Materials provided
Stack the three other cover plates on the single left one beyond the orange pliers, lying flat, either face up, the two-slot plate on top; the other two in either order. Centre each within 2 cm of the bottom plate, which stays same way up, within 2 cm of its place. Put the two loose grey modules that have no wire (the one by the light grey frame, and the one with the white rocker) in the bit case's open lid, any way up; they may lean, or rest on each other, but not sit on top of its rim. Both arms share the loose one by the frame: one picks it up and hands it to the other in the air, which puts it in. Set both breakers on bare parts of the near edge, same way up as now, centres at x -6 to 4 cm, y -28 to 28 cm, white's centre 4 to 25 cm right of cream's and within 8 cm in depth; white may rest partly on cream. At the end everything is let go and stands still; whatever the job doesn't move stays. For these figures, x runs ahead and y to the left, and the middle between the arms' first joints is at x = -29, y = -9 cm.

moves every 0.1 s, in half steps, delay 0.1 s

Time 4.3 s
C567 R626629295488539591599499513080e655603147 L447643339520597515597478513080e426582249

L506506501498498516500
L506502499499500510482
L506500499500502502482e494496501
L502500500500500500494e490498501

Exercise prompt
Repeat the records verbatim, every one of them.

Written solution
Stack the three other cover plates on the single left one beyond the orange pliers, lying flat, either face up, the two-slot plate on top; the other two in either order. Centre each within 2 cm of the bottom plate, which stays same way up, within 2 cm of its place. Put the two loose grey modules that have no wire (the one by the light grey frame, and the one with the white rocker) in the bit case's open lid, any way up; they may lean, or rest on each other, but not sit on top of its rim. Both arms share the loose one by the frame: one picks it up and hands it to the other in the air, which puts it in. Set both breakers on bare parts of the near edge, same way up as now, centres at x -6 to 4 cm, y -28 to 28 cm, white's centre 4 to 25 cm right of cream's and within 8 cm in depth; white may rest partly on cream. At the end everything is let go and stands still; whatever the job doesn't move stays. For these figures, x runs ahead and y to the left, and the middle between the arms' first joints is at x = -29, y = -9 cm.

moves every 0.1 s, in half steps, delay 0.1 s

Time 4.3 s
C567 R626629295488539591599499513080e655603147 L447643339520597515597478513080e426582249

L506506501498498516500
L506502499499500510482
L506500499500502502482e494496501
L502500500500500500494e490498501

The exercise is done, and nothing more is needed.